It seems I always have so many ideas rolling around in my head, (awesome ideas, mind you) without the real motivation to accomplish them. This really irritates me about myself and I really don't know where I inherited this trait. My mom, she's a doer. Even if she procrastinates, she still gets the job done, and done well. Although, she does leave some projects at the wayside (the green afghan for Ryan she never finished but kept lying around for years and years [do you still have that thing mom?]) but really for the most part, of thought of my mom as one who gets things done. Honestly, I think both of my parents and my brother have far more ambition than I do. I'm hoping I'm just being overly critical of myself... hoping.

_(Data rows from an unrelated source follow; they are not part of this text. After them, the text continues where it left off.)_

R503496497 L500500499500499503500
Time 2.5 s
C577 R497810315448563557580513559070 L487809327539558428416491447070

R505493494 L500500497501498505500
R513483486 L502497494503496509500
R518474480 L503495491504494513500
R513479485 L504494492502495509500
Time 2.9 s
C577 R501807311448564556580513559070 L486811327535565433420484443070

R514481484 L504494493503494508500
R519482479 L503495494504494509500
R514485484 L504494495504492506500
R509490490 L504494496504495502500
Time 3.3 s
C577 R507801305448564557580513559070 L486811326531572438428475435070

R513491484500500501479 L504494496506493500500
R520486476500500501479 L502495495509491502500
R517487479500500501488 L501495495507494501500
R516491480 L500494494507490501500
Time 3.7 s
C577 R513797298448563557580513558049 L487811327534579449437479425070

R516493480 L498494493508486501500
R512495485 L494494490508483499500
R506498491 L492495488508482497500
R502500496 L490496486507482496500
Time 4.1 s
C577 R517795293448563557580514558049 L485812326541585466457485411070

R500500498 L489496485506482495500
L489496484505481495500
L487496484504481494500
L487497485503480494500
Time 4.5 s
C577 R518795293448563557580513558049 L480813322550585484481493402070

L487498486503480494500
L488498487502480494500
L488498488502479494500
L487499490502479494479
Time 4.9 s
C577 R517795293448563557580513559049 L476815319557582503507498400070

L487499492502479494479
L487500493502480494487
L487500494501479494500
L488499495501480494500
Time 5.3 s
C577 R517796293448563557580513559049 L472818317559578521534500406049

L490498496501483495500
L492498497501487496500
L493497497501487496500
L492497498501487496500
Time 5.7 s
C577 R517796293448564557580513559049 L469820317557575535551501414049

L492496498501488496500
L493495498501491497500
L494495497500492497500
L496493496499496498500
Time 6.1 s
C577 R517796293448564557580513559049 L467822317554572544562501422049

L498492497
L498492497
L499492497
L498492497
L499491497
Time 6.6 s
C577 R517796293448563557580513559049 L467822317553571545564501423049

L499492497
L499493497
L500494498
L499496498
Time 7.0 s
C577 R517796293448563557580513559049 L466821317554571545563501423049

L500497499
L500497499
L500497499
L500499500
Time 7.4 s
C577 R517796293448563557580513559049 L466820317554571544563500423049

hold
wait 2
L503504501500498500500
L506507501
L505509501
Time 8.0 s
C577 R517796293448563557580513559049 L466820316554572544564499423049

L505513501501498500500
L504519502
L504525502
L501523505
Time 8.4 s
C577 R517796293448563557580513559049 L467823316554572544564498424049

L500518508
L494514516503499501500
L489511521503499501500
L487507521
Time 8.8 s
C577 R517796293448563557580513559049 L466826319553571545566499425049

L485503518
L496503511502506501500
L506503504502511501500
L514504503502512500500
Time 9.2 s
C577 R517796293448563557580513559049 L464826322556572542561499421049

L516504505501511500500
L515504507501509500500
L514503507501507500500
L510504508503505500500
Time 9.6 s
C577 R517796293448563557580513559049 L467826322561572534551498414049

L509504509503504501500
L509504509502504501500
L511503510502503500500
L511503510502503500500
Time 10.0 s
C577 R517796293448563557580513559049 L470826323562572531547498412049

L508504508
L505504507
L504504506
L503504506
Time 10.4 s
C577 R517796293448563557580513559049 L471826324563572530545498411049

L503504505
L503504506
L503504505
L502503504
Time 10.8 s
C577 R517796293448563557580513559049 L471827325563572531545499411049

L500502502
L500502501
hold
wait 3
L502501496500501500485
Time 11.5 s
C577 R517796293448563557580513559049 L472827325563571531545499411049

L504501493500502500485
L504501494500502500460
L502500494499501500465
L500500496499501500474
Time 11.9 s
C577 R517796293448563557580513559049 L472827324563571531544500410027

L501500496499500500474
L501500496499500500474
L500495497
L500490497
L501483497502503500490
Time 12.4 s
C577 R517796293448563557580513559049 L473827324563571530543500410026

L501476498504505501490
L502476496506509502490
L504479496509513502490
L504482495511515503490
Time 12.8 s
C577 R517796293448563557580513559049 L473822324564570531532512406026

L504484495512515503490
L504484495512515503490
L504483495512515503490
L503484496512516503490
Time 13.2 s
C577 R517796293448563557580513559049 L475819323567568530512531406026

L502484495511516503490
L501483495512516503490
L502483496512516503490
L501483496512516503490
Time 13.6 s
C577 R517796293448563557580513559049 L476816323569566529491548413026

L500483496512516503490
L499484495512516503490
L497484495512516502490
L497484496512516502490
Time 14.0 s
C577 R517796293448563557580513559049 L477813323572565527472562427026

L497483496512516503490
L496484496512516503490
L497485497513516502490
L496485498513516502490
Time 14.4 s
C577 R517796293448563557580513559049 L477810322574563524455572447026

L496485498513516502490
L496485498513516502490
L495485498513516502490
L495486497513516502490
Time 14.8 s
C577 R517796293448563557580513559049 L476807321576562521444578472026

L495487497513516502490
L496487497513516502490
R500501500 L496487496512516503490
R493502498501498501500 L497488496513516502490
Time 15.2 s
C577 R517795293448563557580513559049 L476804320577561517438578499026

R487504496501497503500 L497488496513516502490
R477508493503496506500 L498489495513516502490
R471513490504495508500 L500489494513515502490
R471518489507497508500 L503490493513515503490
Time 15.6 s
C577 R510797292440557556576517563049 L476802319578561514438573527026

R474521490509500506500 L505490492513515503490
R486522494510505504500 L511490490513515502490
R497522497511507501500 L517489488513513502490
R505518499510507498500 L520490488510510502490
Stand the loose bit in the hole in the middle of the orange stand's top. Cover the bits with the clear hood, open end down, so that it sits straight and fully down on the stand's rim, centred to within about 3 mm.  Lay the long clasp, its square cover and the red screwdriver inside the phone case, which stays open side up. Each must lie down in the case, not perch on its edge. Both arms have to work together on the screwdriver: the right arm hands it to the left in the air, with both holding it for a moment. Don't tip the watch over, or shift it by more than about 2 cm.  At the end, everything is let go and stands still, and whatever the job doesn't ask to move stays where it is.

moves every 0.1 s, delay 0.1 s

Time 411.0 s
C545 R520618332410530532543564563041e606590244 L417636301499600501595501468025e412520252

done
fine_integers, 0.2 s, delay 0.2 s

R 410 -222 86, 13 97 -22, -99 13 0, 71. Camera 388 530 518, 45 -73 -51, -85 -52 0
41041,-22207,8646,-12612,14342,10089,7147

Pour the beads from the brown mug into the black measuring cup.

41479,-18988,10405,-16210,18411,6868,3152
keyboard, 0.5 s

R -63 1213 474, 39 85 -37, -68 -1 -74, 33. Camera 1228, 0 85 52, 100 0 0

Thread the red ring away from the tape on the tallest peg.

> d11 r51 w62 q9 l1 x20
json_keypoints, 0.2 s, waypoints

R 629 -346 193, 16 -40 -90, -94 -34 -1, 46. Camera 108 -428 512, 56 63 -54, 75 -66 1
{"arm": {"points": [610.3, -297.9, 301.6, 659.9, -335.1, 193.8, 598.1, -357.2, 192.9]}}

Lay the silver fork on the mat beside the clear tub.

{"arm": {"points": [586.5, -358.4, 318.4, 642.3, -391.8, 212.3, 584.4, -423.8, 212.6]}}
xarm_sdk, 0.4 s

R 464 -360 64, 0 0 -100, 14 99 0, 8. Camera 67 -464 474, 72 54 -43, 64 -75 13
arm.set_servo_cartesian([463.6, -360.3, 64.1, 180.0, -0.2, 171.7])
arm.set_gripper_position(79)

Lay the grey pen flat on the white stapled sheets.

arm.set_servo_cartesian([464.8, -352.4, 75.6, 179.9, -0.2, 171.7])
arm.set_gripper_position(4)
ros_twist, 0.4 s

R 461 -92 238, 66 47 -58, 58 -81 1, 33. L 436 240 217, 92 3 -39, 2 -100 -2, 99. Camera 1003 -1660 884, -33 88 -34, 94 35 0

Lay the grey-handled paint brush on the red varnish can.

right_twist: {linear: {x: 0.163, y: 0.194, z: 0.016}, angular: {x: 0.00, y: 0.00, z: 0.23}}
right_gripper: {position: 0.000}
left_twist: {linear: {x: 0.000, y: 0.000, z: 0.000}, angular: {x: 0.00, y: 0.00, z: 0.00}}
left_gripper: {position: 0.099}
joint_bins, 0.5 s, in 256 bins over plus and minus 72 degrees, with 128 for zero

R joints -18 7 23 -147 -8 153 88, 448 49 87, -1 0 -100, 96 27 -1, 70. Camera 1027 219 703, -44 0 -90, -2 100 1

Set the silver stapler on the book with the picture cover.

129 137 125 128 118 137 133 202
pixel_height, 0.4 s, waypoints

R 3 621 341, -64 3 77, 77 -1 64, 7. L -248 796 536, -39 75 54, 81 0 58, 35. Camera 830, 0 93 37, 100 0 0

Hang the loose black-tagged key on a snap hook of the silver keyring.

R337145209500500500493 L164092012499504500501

I want to do so much more. I feel like I'm being called to so much more. I don't believe that where I am is where I should be. I don't mean location wise, although I hope that part of my life does change soon, I am talking about in my overall participation in this game of life. I know that God has given me much. He has given me many talents, many great qualities, and a wonderful family. Yet I just feel stuck in a rut. There is a lot holding me back and I'm trying to figure out why. It's probably because of my spiritual walk... or hibernation is probably the better word. It's one of those things I kind of drift in and out of. I think that can be said for many Christians, but I don't want to be one of them. I do find it difficult though. I especially have a hard time when things get really tough, like they are right now, keeping faith and trusting that God will carry me through. He always does... I mean, I may not have the lifestyle I want, but I can't say that I've ever been out on the street. Even though we have had major struggles financially, we've been blessed with family who has been there to help us through it. I can't tell you the number of times I have considered where we would be if we didn't have that support system in our lives. It's a scary thing to consider.
Anyway, I'm not trying to be depressing. I'm just being reflective and really I guess just reaching out for encouragement. I feel like I could really use it right now. It's hard to be push through a depressing area of your life when you really can't see even a pinpoint of light at the end of that tunnel. That's really where I feel I am at right now, just completely lost in darkness. I'm praying, I'm listening to encouraging sermons on podcasts, I'm meditating on scripture, I'm trying so hard to trust in the Lord with all my heart. But it is hard. Why is it so hard? I really do hate having to remind myself that God uses these times in our life to teach us, to grow us...
sigh... this was actually meant to be a positive post, but I guess it had a mind of it's own :) well I better go. Just felt good to get that out. Love to all.